A stomach, maybe even mine, grows bloated, and from my deepest viscera I belch a sickening pink cloud of vapor with a hiss. It fades away into the cool evening breeze. My clawed legs begin to carry me back to the onyx pyramid, or castle, or whatever it is these days.
The Manticore clicked its way down those frozen asphalt rivers with intentionality, like it was stalking something, though it had no particular target in mind. Maybe “sensible” is the only criterion my prey needs to meet; not so insane as to be fearless, of course, but not so tied up in illogical superstition as to avoid things that go bump in the night. Things like me. Beneath the metal mask, a lipless face twisted into a smirk.
Yes; I have had my humanity rejected for me, I have been exorcised from this society, the one place I can call home. There is no place for well-intentioned evil in this world. So I must continue to eat past satiation, because it’s all I can do when left to my own devices. Better to destroy the world than myself, if something must be destroyed.

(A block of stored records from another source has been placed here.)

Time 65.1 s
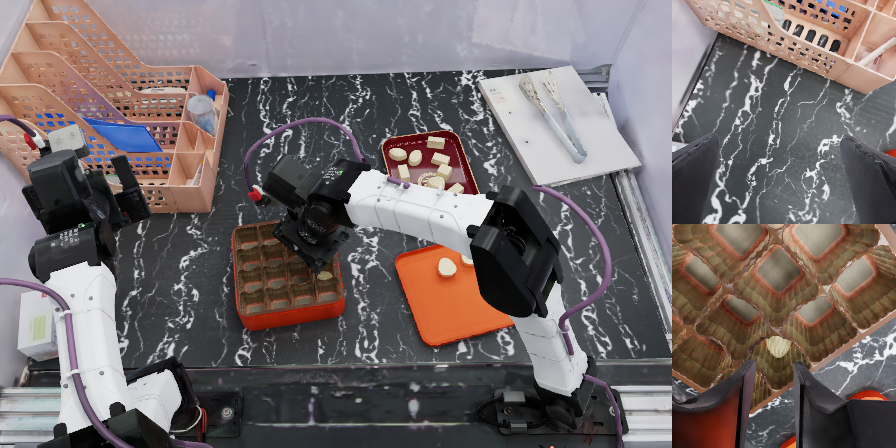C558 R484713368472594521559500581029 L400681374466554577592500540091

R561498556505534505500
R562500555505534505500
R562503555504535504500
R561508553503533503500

My thoughts were interrupted by a tide of noise behind my back. Footfalls, you could have called them, once, but these were frenzied and hungered, like the steps of a hundred-legged monster. Or… No, these were human footfalls. I whipped around
Or meant to
Some kind of instinct kept me turning with what felt like the pace of a particularly slow hour hand, like these scythe-like claws were baked into the pavement each time I took a step in my clumsy tank-controlled reorientation. It took all my remaining will to force those pneumatic contractions to go through. I was so tired that my muscle might as well have not existed, that my split limbs may as well just be rotting bone scraping patched-together metal at this point.
And then I saw it.
A procession all in black, each member plucking one long veiny string (or maybe a stringy vein) from their arm with lunatic abandon. But now, their listless shuffle had been replaced with a lunatic full tilt sprint, and the careful extraction of the string became equally frantic. Some had sloughed skin off their arms to approach the string’s origin. Others had started scratching at the base of the string, and still others had broken off the offending arm entirely, pulling the string from the shoulder stump among shards of bone. The most disturbing were the ones who had forgotten the string all together, letting it trail behind them like a banner as they dashed forth.

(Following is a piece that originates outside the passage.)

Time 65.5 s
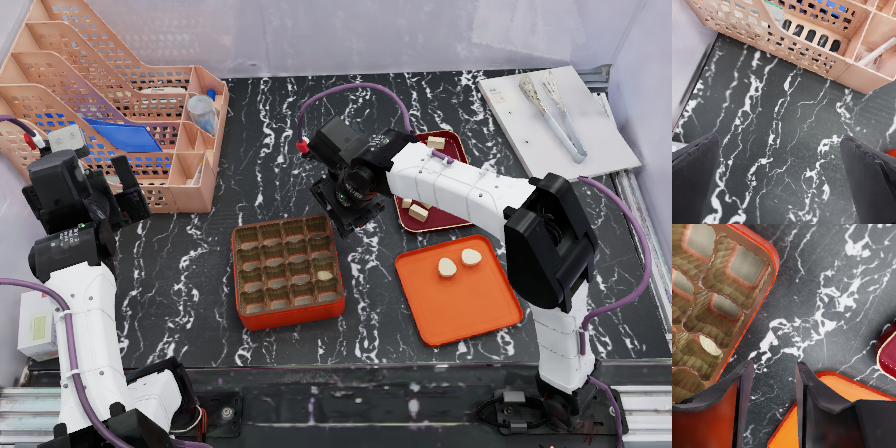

This lunatic Wild Hunt surged past me, just as they did as individual shells in my hunting ground. Whether this was the tax they paid to a being superior in its knowledge, a good turn in thanks for letting them march past earlier, or simply ambivalence towards my existence, I didn’t know; but as loathe as I am to admit it, I was grateful all the same. I hold just one fragment of the Shattered God within me, and a crowd holds many; that’s just simple math. No matter how much better my single fragment is, more of Yaldabaoth’s will is held in the collective consciousness than in any person. So, I reasoned as the maddened footfalls swelled up around me, I too should hunt. I should lead a hunt of my own. I should take the burden I was forced to bear and distribute it among many. It reduces harm to hold it in common.

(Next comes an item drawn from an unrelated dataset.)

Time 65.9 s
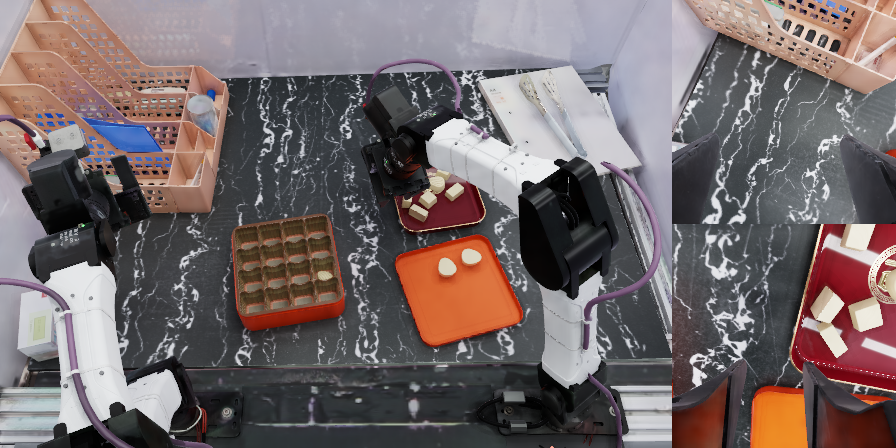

The moon bore down as the Manticore had this revelation. poppop PopPop Pop Pop BAMBAM. On either side of the street, lightbulbs exploded under some mysterious silver pressure. Glass rained down and chimed upon hitting the pavement. The only light, now, came from the sky. The giant round moon, ever watchful, that seemed to be within grasp now, lit the cloudless sky a deep blue.
The same blue as the Society’s robes.
The Manticore had an idea.
basked in heavenly silvers and blues
for the first time since that hated day in the obsidian pyramid
he felt truly alive.
A papery fluttering sound emerged from the craggly overlapping sheets of brass on his back. Eventually, it morphed into more of a buzz, or a hum, and with a mighty crunch, oblong plasticy wings burst forth. The Manticore allowed them to carry him to his destination, and so the limp multi-legged form took to the darkened skies.